Quote from the website:
I had a hard time finding a definitive
statement on MacOS X memory alignment
so I did my own tests. On 10.4/intel,
both stack and heap memory is 16 byte
aligned. So people porting software
can stop looking for memalign() and
posix_memalign(). It’s not needed.
update: OSX now has posix_memalign()
Late to the party, but newer versions of OSX do have posix_memalign(). You might want this when aligning to page boundaries. For example:
#include <stdlib.h>
char *buffer;
int pagesize;
pagesize = sysconf(_SC_PAGE_SIZE);
if (pagesize == -1) handle_error("sysconf");
if (posix_memalign((void **)&buffer, pagesize, 4 * pagesize) != 0) {
handle_error("posix_memalign");
}
One thing to note is that, unlike memalign(), posix_memalign() takes **buffer as an argument and returns an integer error code.
Should be easy enough to do yourself, no? Something like the following (not tested):
void *aligned_malloc( size_t size, int align )
{
void *mem = malloc( size + (align-1) + sizeof(void*) );
char *amem = ((char*)mem) + sizeof(void*);
amem += align - ((uintptr)amem & (align - 1));
((void**)amem)[-1] = mem;
return amem;
}
void aligned_free( void *mem )
{
free( ((void**)mem)[-1] );
}
(thanks Jonathan Leffler)
Edit:
Regarding ripping off another memalign implementation, the problem with that is not licensing. Rather, you'd run into the difficulty that any good memalign implementation will be an integral part of the heap-manager codebase, not simply layered on top of malloc/free. So you'd have serious trouble transplanting it to a different heap-manager, especially when you have no access to it's internals.
Why does the software you are porting need memalign() or posix_memalign()? Does it use it for alignments bigger than the 16-byte alignments referenced by austirg?
I see Mike F posted some code - it looks relatively neat, though I think the while loop may be sub-optimal (if the alignment required is 1KB, it could iterate quite a few times).
Doesn't:
amem += align - ((uintptr)amem & (align - 1));
get there in one operation?
Yes Mac OS X does have 16 Byte memory alignment in the ABI.
You should not need to use memalign(). If you memory requirements are a factor of 16 then I would not implement it and maybe just add an assert.

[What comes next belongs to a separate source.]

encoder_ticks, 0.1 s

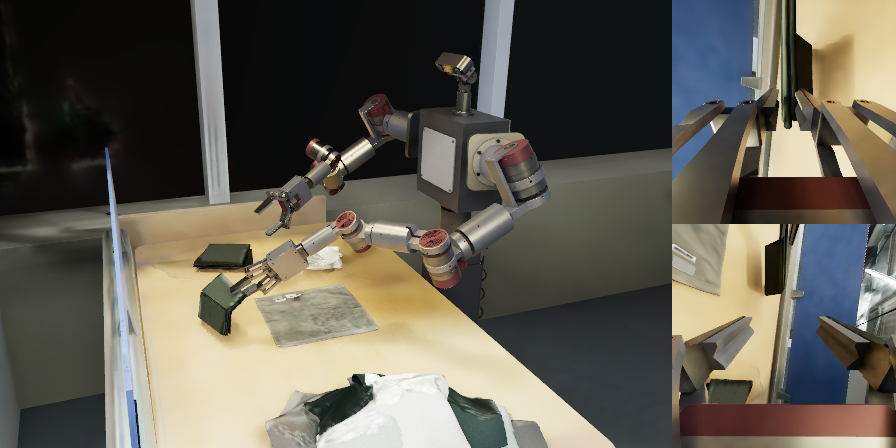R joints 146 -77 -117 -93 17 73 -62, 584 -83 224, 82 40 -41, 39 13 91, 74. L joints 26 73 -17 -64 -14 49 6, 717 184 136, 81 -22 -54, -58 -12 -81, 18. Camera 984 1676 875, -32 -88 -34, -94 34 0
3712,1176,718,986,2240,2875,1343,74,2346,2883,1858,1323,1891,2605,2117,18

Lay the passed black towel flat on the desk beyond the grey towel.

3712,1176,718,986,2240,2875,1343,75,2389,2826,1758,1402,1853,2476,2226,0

From the macosx man pages:
The malloc(), calloc(), valloc(),
realloc(), and reallocf() functions
allocate memory. The allocated memory is aligned such that it can be
used for any data type, including AltiVec- and SSE-related types. The free()
function frees allocations that were created via the preceding allocation
functions.
If you need an arbitrarily aligned malloc, check out x264's malloc (common/common.c in the git repository), which has a custom memalign for systems without malloc.h. Its extremely trivial code, to the point where I would not even consider it copyrightable, but you should easily be able to implement your own after seeing it.
Of course, if you only need 16-byte alignment, as stated above, its in the OS X ABI.
Might be worthwhile suggesting using Doug Lea's malloc in your code. link text
Thanks for the help, guys... helped in my case (OpenCascade src/Image/Image_PixMap.cxx, OSX10.5.8 PPC)
Combined with the answers above, this might save someone some digging around or instill hope if not particularly familiar with malloc, etc.:
The rather large project I'm building only had one reference to posix_memalign, and it turns out it was the result of a bunch of preprocessor conditions that didn't include OSX but DID include BORLANDC, which confirms what others suggested about it being safe to use malloc in some cases:
#if defined(_MSC_VER)
return (TypePtr )_aligned_malloc (theBytesCount, theAlign);
#elif (defined(__GNUC__) && __GNUC__ >= 4 && __GNUC_MINOR__ >= 1)
return (TypePtr ) _mm_malloc (theBytesCount, theAlign);
#elif defined(__BORLANDC__)
return (TypePtr ) malloc (theBytesCount);
#else
void* aPtr;
if (posix_memalign (&aPtr, theAlign, theBytesCount))
{
aPtr = NULL;
}
return (TypePtr )aPtr;
#endif
So, it could be as simple as just using malloc, as suggested by others.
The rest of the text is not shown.